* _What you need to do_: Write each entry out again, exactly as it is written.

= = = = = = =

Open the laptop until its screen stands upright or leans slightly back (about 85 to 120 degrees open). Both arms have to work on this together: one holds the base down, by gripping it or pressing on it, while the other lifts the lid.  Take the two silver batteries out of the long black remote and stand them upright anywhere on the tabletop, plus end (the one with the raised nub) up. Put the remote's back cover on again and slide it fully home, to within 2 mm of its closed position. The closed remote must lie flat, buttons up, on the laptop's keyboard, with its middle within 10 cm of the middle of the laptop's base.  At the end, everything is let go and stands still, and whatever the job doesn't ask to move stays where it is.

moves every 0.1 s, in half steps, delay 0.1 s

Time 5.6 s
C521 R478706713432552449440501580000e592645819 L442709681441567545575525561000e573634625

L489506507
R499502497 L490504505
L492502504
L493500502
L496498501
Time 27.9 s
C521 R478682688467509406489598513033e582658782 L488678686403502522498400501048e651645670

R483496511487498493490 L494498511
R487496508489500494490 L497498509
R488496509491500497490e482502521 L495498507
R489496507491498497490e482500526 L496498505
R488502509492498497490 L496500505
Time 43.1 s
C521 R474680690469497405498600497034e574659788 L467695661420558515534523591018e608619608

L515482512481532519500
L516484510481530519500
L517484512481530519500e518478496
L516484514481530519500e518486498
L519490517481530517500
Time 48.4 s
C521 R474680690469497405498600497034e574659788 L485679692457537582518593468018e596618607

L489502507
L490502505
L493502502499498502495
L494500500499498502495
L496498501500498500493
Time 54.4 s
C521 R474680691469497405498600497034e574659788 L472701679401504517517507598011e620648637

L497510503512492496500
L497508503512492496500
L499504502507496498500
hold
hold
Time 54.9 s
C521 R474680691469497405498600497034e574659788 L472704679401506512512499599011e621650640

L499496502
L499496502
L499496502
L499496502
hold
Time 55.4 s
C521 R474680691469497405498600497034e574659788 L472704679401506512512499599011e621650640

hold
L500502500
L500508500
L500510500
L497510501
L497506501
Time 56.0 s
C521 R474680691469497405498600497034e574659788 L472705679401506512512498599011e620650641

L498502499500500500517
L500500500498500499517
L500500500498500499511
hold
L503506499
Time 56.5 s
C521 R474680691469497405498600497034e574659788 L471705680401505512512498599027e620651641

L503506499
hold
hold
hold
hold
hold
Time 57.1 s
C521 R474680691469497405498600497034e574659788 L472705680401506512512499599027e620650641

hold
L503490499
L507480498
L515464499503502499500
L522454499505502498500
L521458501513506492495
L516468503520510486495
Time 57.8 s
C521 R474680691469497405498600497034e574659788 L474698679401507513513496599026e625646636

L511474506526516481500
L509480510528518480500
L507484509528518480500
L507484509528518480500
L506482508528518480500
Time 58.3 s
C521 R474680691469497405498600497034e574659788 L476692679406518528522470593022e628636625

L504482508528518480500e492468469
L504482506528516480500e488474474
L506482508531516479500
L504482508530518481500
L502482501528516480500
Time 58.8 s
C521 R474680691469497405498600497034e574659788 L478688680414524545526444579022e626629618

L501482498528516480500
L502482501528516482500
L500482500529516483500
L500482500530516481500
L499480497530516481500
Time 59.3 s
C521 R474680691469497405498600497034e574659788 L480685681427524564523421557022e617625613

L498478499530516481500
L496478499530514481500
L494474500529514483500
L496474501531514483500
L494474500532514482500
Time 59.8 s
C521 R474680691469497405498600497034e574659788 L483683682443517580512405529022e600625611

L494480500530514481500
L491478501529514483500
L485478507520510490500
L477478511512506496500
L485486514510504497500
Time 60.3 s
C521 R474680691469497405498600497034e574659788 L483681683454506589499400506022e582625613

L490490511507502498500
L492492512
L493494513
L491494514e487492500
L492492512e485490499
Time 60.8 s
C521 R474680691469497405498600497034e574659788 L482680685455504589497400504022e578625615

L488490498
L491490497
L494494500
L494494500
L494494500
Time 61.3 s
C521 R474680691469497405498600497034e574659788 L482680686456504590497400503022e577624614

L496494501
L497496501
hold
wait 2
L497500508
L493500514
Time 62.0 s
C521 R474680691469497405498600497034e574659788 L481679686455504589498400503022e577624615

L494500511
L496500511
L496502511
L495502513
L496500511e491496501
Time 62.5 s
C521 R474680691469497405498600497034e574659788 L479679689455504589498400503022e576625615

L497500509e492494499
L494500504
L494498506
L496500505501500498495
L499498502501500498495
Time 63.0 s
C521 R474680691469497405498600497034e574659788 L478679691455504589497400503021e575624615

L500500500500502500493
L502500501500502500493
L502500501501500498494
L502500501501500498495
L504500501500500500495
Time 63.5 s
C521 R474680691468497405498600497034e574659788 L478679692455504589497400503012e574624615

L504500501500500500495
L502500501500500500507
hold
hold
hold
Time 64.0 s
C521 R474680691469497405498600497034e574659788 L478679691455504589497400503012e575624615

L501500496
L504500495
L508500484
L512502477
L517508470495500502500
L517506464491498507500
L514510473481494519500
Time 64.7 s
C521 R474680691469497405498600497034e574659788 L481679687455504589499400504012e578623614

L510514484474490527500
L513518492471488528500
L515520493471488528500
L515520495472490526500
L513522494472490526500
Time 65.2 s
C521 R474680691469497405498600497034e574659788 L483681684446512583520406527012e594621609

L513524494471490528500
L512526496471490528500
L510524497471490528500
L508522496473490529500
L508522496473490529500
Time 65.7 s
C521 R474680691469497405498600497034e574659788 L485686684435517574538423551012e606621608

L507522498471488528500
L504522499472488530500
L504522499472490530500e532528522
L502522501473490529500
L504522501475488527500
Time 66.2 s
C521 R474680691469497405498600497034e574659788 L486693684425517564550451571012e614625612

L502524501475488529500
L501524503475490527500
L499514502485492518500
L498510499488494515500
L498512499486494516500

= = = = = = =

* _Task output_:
Open the laptop until its screen stands upright or leans slightly back (about 85 to 120 degrees open). Both arms have to work on this together: one holds the base down, by gripping it or pressing on it, while the other lifts the lid.  Take the two silver batteries out of the long black remote and stand them upright anywhere on the tabletop, plus end (the one with the raised nub) up. Put the remote's back cover on again and slide it fully home, to within 2 mm of its closed position. The closed remote must lie flat, buttons up, on the laptop's keyboard, with its middle within 10 cm of the middle of the laptop's base.  At the end, everything is let go and stands still, and whatever the job doesn't ask to move stays where it is.

moves every 0.1 s, in half steps, delay 0.1 s

Time 5.6 s
C521 R478706713432552449440501580000e592645819 L442709681441567545575525561000e573634625

L489506507
R499502497 L490504505
L492502504
L493500502
L496498501
Time 27.9 s
C521 R478682688467509406489598513033e582658782 L488678686403502522498400501048e651645670

R483496511487498493490 L494498511
R487496508489500494490 L497498509
R488496509491500497490e482502521 L495498507
R489496507491498497490e482500526 L496498505
R488502509492498497490 L496500505
Time 43.1 s
C521 R474680690469497405498600497034e574659788 L467695661420558515534523591018e608619608

L515482512481532519500
L516484510481530519500
L517484512481530519500e518478496
L516484514481530519500e518486498
L519490517481530517500
Time 48.4 s
C521 R474680690469497405498600497034e574659788 L485679692457537582518593468018e596618607

L489502507
L490502505
L493502502499498502495
L494500500499498502495
L496498501500498500493
Time 54.4 s
C521 R474680691469497405498600497034e574659788 L472701679401504517517507598011e620648637

L497510503512492496500
L497508503512492496500
L499504502507496498500
hold
hold
Time 54.9 s
C521 R474680691469497405498600497034e574659788 L472704679401506512512499599011e621650640

L499496502
L499496502
L499496502
L499496502
hold
Time 55.4 s
C521 R474680691469497405498600497034e574659788 L472704679401506512512499599011e621650640

hold
L500502500
L500508500
L500510500
L497510501
L497506501
Time 56.0 s
C521 R474680691469497405498600497034e574659788 L472705679401506512512498599011e620650641

L498502499500500500517
L500500500498500499517
L500500500498500499511
hold
L503506499
Time 56.5 s
C521 R474680691469497405498600497034e574659788 L471705680401505512512498599027e620651641

L503506499
hold
hold
hold
hold
hold
Time 57.1 s
C521 R474680691469497405498600497034e574659788 L472705680401506512512499599027e620650641

hold
L503490499
L507480498
L515464499503502499500
L522454499505502498500
L521458501513506492495
L516468503520510486495
Time 57.8 s
C521 R474680691469497405498600497034e574659788 L474698679401507513513496599026e625646636

L511474506526516481500
L509480510528518480500
L507484509528518480500
L507484509528518480500
L506482508528518480500
Time 58.3 s
C521 R474680691469497405498600497034e574659788 L476692679406518528522470593022e628636625

L504482508528518480500e492468469
L504482506528516480500e488474474
L506482508531516479500
L504482508530518481500
L502482501528516480500
Time 58.8 s
C521 R474680691469497405498600497034e574659788 L478688680414524545526444579022e626629618

L501482498528516480500
L502482501528516482500
L500482500529516483500
L500482500530516481500
L499480497530516481500
Time 59.3 s
C521 R474680691469497405498600497034e574659788 L480685681427524564523421557022e617625613

L498478499530516481500
L496478499530514481500
L494474500529514483500
L496474501531514483500
L494474500532514482500
Time 59.8 s
C521 R474680691469497405498600497034e574659788 L483683682443517580512405529022e600625611

L494480500530514481500
L491478501529514483500
L485478507520510490500
L477478511512506496500
L485486514510504497500
Time 60.3 s
C521 R474680691469497405498600497034e574659788 L483681683454506589499400506022e582625613

L490490511507502498500
L492492512
L493494513
L491494514e487492500
L492492512e485490499
Time 60.8 s
C521 R474680691469497405498600497034e574659788 L482680685455504589497400504022e578625615

L488490498
L491490497
L494494500
L494494500
L494494500
Time 61.3 s
C521 R474680691469497405498600497034e574659788 L482680686456504590497400503022e577624614

L496494501
L497496501
hold
wait 2
L497500508
L493500514
Time 62.0 s
C521 R474680691469497405498600497034e574659788 L481679686455504589498400503022e577624615

L494500511
L496500511
L496502511
L495502513
L496500511e491496501
Time 62.5 s
C521 R474680691469497405498600497034e574659788 L479679689455504589498400503022e576625615

L497500509e492494499
L494500504
L494498506
L496500505501500498495
L499498502501500498495
Time 63.0 s
C521 R474680691469497405498600497034e574659788 L478679691455504589497400503021e575624615

L500500500500502500493
L502500501500502500493
L502500501501500498494
L502500501501500498495
L504500501500500500495
Time 63.5 s
C521 R474680691468497405498600497034e574659788 L478679692455504589497400503012e574624615

L504500501500500500495
L502500501500500500507
hold
hold
hold
Time 64.0 s
C521 R474680691469497405498600497034e574659788 L478679691455504589497400503012e575624615

L501500496
L504500495
L508500484
L512502477
L517508470495500502500
L517506464491498507500
L514510473481494519500
Time 64.7 s
C521 R474680691469497405498600497034e574659788 L481679687455504589499400504012e578623614

L510514484474490527500
L513518492471488528500
L515520493471488528500
L515520495472490526500
L513522494472490526500
Time 65.2 s
C521 R474680691469497405498600497034e574659788 L483681684446512583520406527012e594621609

L513524494471490528500
L512526496471490528500
L510524497471490528500
L508522496473490529500
L508522496473490529500
Time 65.7 s
C521 R474680691469497405498600497034e574659788 L485686684435517574538423551012e606621608

L507522498471488528500
L504522499472488530500
L504522499472490530500e532528522
L502522501473490529500
L504522501475488527500
Time 66.2 s
C521 R474680691469497405498600497034e574659788 L486693684425517564550451571012e614625612

L502524501475488529500
L501524503475490527500
L499514502485492518500
L498510499488494515500
L498512499486494516500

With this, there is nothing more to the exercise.